I have seen some strange movies in my time. You have to understand I grew up watching the Twilight Zone, so I know strange when I see it—– and Rango is got to be the strangest animated film posing as a children’s movie I have ever seen. It is cast as a Western, albeit a Western set in modernity, so there is a tiny 19th century style town called Dirt, and the Mayor has a plot and a plan to buy up all the land and build Phoenix. I told you it was strange, but then the mayor is turtle who plays golf.
Basically the problem is he is trying to run people off by controlling the water—- all of it. Which is where Rango comes in, a hip chameleon played by Kentucky’s own Johnny Depp, no stranger to really strange roles (think his breakthrough with Edward Scissor Hands). How does he end up in Dirt? Well he literally falls off the back of a vehicle on the only highway that runs through this desert valley, and wanders into town. Before this little trauma he had a pleasant life in a fish tank with an orange plastic fish and half of a maniken, or in this case a womanikin. Rango somehow gets chosen by Mr. Mayor to be the new sheriff, and he meets a woman named Beans (I kid you not), who doesn’t know beans about running a ranch and is prone to catatonic states when stressed. Of course it is love at first sight when Rango shows up.
For an hour and 47 moments (including some really dull stretches) we are regaled with the old Western tale of how a sheriff tries to clean up a town, find water, and generally be everyone’s hero. Oh yes, and there is a Hispanic chorus telling us along the way what is happening and may happen— four owls making up a mariachi band with sombreros. You have to wonder what the script writers were smoking. This is like a Tim Burton Halloween movie on LSD.
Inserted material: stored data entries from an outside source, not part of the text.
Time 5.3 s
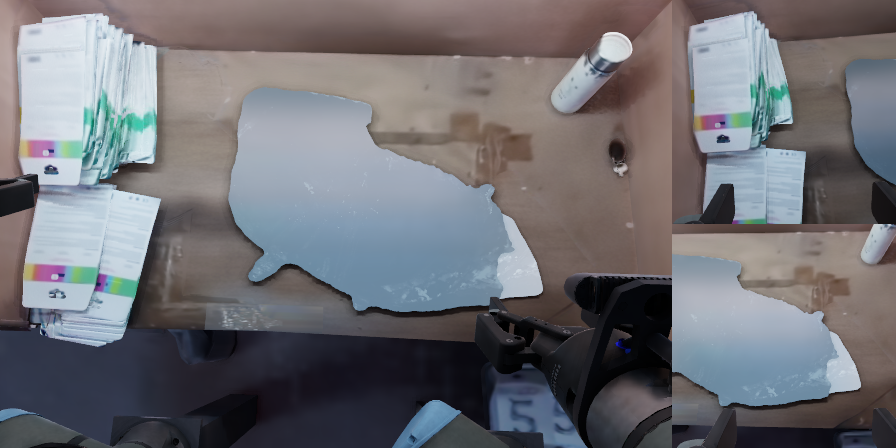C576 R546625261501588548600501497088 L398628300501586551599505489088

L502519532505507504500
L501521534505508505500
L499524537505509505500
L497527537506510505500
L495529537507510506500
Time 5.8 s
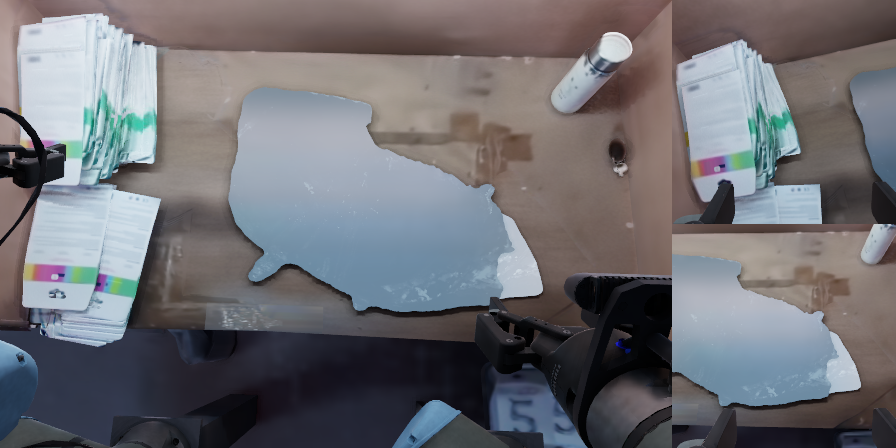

Not to worry, Johnny Depp’s monologues are hilarious, almost as funny as in the first Pirates movie, and there are some truly comical scenes in this movie, most of them involving mayhem. It is clear to me that this movie is not only mostly way over a child’s head, it is also so far out in left field, that most adults, even those willing to suspend their disbelief, will leave scratching their heads. And there are a myriad of stereotypical Western voices, including Bill Nightly as Rattle Snake Jake. May I suggest however you wait and take your child to the next ‘animated’ feature instead of this one—- after all Puss n’ Boots is on the way, and compared to this movie, it looks postively sane and normal. I think this movie should have had as its theme song ‘Take a Walk on the Wild Side’.